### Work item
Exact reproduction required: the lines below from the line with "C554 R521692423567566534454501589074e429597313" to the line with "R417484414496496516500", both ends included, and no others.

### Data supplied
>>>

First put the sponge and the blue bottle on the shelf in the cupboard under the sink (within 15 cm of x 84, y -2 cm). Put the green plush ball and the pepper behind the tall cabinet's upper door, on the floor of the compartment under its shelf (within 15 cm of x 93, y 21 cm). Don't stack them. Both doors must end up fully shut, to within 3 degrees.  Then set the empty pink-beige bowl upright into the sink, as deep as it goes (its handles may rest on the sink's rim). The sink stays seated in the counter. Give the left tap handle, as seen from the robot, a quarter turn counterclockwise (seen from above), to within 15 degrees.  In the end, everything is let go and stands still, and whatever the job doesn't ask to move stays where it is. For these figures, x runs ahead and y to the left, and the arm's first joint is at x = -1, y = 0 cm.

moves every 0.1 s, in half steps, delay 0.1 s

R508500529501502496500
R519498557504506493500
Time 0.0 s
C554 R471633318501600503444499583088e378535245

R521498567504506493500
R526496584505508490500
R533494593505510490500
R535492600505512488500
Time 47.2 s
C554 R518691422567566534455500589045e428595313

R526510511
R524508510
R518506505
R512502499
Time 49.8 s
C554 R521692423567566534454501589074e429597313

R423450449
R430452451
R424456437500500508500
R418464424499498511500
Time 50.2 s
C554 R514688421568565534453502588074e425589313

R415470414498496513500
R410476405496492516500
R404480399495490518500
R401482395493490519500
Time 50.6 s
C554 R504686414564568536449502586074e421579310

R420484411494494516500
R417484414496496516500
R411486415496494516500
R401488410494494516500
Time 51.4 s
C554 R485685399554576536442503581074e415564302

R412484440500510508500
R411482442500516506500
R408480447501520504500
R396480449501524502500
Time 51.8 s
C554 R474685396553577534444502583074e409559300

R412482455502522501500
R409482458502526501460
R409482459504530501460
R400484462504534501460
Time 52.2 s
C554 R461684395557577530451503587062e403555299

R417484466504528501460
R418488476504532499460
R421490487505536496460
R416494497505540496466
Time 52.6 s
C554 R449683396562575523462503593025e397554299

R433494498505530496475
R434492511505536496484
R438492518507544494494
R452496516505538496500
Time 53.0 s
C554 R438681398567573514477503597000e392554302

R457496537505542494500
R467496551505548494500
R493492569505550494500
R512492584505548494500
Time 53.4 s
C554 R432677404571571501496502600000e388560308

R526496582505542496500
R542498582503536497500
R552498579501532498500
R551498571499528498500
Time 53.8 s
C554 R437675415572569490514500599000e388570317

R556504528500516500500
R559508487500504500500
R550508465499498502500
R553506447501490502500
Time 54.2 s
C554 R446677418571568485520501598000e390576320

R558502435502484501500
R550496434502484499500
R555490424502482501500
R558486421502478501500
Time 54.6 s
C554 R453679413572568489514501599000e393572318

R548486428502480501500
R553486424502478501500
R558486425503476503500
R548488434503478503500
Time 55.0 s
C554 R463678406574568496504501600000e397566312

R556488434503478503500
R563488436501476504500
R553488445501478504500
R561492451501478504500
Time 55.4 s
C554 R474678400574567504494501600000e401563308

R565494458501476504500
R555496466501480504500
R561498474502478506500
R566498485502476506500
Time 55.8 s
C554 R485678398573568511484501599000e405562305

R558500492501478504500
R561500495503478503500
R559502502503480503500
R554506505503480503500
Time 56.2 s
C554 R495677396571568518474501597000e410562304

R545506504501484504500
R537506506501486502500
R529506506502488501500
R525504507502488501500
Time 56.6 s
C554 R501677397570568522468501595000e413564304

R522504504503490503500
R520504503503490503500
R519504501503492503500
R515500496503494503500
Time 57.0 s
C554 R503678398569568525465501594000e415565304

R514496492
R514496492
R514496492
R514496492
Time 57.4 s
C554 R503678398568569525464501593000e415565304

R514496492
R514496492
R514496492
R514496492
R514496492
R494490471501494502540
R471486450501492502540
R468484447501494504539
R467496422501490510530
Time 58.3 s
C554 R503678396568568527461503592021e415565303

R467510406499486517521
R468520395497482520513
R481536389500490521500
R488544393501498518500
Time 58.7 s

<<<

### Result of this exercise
C554 R521692423567566534454501589074e429597313

R423450449
R430452451
R424456437500500508500
R418464424499498511500
Time 50.2 s
C554 R514688421568565534453502588074e425589313

R415470414498496513500
R410476405496492516500
R404480399495490518500
R401482395493490519500
Time 50.6 s
C554 R504686414564568536449502586074e421579310

R420484411494494516500
R417484414496496516500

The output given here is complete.